Worst Jokes Ever
What's the difference between bounties and orphans?
The bounty is wanted.
So, my sister is a feminist. I asked her, "Do you want to hear a rape joke?" She said no. I still decided to force one down her throat anyway.
Mickey: I want a divorce!
Minney: Are you fricking crazy?
Mickey: No, I'm fricking Daisy!
I'm gonna blow out your lungs faster than Joe Biden thinks is possible with a 9mm.
Yo, edgeline go so far back that I can now mow a lawn perfectly.
A wise man once told me: "If you poke the bear in prison, the bear will happily return the favor when it's time to shower."
Why are Americans so bad at Clash of Clans? Because they already lost two towers.
What do you call a squad of emo kids?
Suicide Squad.
Why don't Indians play soccer?
Because every time they take a corner, they open up a shop.
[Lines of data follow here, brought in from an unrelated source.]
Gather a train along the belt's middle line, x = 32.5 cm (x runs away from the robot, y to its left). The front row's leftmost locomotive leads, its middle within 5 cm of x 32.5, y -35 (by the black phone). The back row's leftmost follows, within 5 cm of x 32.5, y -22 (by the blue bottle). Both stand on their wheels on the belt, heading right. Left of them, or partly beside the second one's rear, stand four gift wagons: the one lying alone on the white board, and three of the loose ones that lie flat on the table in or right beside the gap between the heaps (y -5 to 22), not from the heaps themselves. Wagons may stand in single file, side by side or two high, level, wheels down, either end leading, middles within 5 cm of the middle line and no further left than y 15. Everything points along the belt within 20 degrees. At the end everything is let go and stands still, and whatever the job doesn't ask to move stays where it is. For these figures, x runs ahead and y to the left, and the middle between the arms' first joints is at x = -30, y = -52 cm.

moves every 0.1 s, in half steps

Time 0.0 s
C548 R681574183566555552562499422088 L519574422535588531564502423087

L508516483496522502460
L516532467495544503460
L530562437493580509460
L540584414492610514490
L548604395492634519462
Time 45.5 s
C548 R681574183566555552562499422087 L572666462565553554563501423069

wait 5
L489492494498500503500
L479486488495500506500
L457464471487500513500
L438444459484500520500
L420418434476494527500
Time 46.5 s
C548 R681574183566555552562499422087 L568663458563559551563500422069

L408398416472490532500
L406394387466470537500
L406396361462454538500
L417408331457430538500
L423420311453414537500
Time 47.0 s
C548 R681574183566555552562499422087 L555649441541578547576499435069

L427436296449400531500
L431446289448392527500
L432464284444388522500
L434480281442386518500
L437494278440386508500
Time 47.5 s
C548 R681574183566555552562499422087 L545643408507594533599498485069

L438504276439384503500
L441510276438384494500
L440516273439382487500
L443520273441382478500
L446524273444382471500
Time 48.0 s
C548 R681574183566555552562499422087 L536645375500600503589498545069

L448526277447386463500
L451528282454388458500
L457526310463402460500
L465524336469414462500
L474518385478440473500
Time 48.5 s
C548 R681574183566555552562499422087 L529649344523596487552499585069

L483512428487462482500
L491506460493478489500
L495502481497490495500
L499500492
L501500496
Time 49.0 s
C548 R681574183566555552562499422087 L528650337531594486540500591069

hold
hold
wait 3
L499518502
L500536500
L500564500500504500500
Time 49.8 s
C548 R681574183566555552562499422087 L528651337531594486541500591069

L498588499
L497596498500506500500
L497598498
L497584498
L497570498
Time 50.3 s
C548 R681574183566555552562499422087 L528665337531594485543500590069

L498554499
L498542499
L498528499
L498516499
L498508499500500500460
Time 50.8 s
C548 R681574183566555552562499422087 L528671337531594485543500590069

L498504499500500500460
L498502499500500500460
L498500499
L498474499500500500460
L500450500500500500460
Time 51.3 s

What's the difference between Donald Trump and an orange?
The orange tastes good.
What do you get when you cross an elephant and a rhino?
El, if I know.
Twin Towers are mad. Instead of hotdogs, they got "plain."
Found this girl in Hawaii.
Put a stick up her ass and she said, "Ayi."
Your hairline is so ugly, it's stretching down to Bikini Bottom.
Nah c'mon guys, we don't let jokes like this fly around here.
"Your mum has very small balls. Congrats! I told her, your balls are bigger than your husband's."
I got detention yesterday because I called the group of emo kids the suicide squad.
One time I saw a kid crying, so I asked him where his parents were. God, I love working at an orphanage!
Why do you always high five the emo person? 'Cause you can't just leave them hanging.
One time I went to high-five someone. I've been left hanging ever since.